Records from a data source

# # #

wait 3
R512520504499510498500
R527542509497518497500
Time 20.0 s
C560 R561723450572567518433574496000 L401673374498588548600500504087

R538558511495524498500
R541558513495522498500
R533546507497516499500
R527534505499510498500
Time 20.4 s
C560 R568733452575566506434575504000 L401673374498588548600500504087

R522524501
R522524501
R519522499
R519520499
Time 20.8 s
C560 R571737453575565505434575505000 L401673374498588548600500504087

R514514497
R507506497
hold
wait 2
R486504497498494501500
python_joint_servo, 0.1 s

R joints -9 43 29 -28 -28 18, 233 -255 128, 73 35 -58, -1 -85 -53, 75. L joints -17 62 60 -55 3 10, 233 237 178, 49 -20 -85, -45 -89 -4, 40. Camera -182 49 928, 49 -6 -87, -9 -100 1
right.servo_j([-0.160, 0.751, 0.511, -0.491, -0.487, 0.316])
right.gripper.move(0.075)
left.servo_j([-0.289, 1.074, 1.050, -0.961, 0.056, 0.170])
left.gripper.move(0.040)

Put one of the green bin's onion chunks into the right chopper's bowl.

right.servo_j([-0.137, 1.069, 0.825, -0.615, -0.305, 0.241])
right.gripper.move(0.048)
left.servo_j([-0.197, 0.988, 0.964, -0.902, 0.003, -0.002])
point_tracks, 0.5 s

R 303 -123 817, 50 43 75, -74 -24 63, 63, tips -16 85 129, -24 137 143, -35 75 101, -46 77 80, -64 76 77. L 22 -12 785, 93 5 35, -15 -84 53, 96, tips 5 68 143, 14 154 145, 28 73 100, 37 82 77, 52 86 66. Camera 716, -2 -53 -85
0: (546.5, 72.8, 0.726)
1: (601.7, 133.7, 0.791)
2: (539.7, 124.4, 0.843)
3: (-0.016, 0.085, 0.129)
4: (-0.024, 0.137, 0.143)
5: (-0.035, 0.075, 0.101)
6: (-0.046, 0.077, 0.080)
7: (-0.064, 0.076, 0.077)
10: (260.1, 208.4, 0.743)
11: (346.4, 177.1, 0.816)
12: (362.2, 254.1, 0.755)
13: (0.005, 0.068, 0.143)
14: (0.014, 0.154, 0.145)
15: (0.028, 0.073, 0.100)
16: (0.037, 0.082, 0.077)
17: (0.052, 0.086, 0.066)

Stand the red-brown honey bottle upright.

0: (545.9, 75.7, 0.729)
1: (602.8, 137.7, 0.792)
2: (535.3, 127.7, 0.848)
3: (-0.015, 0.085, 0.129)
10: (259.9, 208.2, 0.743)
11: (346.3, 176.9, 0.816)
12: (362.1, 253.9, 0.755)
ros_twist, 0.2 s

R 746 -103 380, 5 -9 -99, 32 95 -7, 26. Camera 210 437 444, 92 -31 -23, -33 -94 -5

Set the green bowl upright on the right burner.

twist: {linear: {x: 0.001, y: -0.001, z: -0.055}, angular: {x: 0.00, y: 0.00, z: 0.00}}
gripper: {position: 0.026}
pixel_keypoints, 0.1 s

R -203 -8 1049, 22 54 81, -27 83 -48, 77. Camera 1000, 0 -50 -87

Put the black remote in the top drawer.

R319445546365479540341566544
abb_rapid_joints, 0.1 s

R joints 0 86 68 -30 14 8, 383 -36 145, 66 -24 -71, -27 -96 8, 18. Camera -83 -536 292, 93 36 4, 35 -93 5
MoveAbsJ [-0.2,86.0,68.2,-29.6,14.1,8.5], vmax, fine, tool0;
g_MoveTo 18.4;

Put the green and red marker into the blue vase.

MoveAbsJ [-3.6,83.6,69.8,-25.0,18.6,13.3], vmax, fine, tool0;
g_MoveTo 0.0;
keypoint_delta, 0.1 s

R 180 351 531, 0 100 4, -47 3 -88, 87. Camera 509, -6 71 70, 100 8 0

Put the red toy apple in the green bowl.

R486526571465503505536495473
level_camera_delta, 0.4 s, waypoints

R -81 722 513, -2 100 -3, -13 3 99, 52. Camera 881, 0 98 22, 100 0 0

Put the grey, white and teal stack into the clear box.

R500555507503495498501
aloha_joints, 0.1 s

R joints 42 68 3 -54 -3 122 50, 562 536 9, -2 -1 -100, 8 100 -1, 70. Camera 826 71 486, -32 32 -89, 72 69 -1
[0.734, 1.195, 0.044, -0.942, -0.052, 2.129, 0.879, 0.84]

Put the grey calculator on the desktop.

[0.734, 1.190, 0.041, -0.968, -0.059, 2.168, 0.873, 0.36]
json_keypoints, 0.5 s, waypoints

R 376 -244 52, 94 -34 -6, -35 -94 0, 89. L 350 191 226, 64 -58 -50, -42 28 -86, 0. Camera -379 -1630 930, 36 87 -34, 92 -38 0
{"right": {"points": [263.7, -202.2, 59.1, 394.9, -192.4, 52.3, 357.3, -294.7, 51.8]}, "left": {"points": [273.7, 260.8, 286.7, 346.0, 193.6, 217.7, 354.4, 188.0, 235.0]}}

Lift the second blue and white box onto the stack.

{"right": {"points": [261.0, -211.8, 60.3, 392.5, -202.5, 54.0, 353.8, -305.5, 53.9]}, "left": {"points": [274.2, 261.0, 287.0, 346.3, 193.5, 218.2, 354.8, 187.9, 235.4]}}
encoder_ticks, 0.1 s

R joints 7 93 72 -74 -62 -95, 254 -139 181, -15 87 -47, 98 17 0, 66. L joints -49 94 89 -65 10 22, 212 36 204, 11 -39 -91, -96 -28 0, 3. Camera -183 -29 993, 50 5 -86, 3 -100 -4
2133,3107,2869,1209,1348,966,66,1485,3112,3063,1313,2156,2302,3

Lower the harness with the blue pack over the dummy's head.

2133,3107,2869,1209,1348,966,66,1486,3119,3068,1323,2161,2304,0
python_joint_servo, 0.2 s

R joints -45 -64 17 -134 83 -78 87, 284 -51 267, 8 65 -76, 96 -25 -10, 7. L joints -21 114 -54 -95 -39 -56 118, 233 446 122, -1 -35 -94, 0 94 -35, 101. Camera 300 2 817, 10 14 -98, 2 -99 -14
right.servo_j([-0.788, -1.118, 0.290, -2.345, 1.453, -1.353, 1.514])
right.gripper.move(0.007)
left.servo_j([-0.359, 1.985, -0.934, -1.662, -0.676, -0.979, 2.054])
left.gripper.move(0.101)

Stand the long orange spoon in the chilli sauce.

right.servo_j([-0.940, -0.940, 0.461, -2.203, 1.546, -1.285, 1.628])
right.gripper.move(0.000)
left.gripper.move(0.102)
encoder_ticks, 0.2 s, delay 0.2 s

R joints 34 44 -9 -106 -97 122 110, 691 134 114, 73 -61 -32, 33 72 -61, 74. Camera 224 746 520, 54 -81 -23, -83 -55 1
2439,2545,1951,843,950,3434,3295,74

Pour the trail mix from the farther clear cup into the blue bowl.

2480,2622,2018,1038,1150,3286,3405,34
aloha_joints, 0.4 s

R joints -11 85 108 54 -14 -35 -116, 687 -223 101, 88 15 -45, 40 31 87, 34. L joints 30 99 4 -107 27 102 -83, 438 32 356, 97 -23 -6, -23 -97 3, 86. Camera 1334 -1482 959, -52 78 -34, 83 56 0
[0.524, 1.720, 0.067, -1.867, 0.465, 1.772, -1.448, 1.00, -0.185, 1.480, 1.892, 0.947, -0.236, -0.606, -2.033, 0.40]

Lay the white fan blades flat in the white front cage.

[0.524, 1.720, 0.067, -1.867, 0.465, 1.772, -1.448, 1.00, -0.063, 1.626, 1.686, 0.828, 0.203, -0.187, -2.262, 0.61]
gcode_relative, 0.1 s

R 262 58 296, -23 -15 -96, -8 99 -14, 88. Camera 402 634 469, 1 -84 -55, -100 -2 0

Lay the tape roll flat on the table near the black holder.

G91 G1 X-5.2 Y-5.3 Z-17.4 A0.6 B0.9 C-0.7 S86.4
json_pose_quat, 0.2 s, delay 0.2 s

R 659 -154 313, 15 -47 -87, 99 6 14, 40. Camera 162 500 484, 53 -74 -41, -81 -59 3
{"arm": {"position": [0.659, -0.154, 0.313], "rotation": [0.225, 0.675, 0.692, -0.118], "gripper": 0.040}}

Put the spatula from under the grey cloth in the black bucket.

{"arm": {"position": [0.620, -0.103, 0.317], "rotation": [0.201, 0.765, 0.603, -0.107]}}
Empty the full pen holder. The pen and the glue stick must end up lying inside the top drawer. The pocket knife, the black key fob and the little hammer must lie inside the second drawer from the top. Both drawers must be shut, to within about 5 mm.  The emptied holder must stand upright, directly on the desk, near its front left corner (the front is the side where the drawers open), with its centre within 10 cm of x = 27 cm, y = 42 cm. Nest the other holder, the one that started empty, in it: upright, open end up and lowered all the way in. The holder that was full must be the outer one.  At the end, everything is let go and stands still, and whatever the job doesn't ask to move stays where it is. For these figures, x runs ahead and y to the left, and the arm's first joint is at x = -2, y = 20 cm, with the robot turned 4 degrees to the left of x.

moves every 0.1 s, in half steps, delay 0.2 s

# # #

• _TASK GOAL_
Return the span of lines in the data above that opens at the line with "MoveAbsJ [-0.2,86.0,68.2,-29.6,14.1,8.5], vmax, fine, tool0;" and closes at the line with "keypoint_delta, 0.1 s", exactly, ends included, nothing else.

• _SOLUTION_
MoveAbsJ [-0.2,86.0,68.2,-29.6,14.1,8.5], vmax, fine, tool0;
g_MoveTo 18.4;

Put the green and red marker into the blue vase.

MoveAbsJ [-3.6,83.6,69.8,-25.0,18.6,13.3], vmax, fine, tool0;
g_MoveTo 0.0;
keypoint_delta, 0.1 s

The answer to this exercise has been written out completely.